Medicijnen op maat? Dan moet je verder kijken dan genetica alleen
Waarom werkt een medicijn bij de één heel goed, maar veroorzaakt het bij de ander vervelende bijwerkingen? Onderzoek van Laura de Jong laat zien dat naast verschillend DNA, andere medicijnen of ziekte van invloed kunnen zijn.
Voorspellen hoe iemand op een medicijn reageert zodat je behandelingen beter kunt afstemmen: dat is het doel van het promotieonderzoek van Laura de Jong en sluit ook aan bij het idee van ‘personalised medicine’. Hoewel al langer bekend is dat ons DNA invloed heeft op de afbraak van medicijnen, richtte De Jong zich juist op de niet-genetische factoren, zoals andere medicijnen (co-medicatie) en ontstekingen.
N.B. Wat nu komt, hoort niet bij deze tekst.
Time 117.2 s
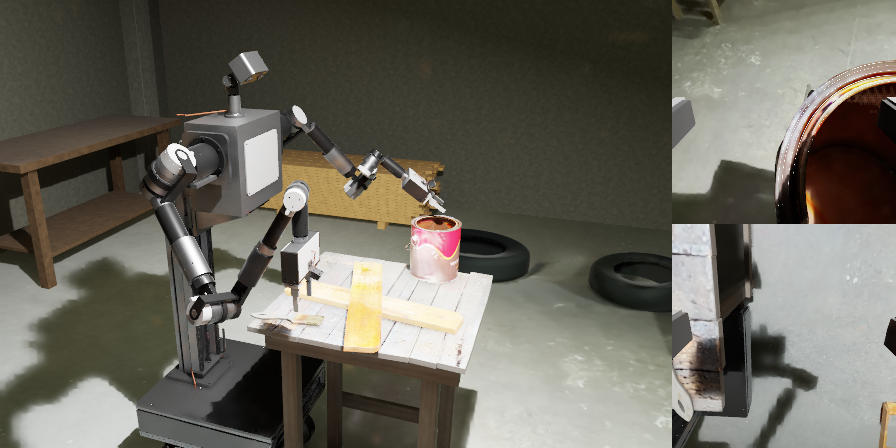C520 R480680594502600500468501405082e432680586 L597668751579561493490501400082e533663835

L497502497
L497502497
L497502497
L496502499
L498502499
Want zelfs mensen met hetzelfde DNA-profiel reageren soms wisselend op medicijnen. De Jong: ‘We wilden begrijpen waarom de lever bij de ene persoon minder goed een medicijn kan afbreken dan bij de ander. Want dat beïnvloedt hoeveel van een medicijn in je bloed terechtkomt, en dus hoe goed je het verdraagt.’
Haar conclusie: om écht te kunnen voorspellen hoe goed iemands lever een medicijn afbreekt, moeten we verder kijken dan alleen het DNA. Ook de gezondheid van de patiënt en het gebruik van andere medicijnen spelen een grote rol. Pas als je die factoren meeneemt, kun je echt inschatten hoe goed de lever op dat moment functioneert.
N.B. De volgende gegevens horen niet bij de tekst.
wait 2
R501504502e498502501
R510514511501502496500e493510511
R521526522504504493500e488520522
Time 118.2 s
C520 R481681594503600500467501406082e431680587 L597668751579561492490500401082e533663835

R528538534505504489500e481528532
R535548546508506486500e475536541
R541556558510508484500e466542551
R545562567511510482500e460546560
Als medicijnen en genetica elkaar beïnvloeden
De Jong keek onder andere naar het effect van medicijnen met een remmende of juist stimulerende werking op de leverafbraak. Zo is omeprazol (een maagzuurremmer) een matige remmer van een bepaald leverenzym en fluvoxamine (een antidepressivum) een sterke. ‘Als je al een genetische variant hebt die dat enzym vertraagt, en je gebruikt daarnaast zo’n remmend medicijn, blijft het medicijn veel langer in je bloed aanwezig,’ legt De Jong uit. Dat vergroot de kans op bijwerkingen.
Voor haar onderzoek gebruikte ze leverbiopten van veertig patiënten. ‘We zagen duidelijke verschillen tussen DNA-profielen. Maar juist de combinatie van genetica én co-medicatie wordt nog niet meegenomen in de behandelrichtlijnen.’ Daar zit de uitdaging: we weten veel over interacties en over genetica, maar die kennis wordt nog niet samengebracht. ‘Met dit onderzoek zetten we een eerste stap naar een gecombineerde benadering.’
Wat gebeurt er met de lever bij ontsteking?
Ook ontsteking heeft invloed op de werking van de lever. Dat kan gaan om een acute infectie zoals COVID-19 of een chronische ziekte zoals reuma. In het lab bootste De Jong ontstekingen na in menselijke levercellen en bekeek hoe verschillende enzymen daarop reageerden.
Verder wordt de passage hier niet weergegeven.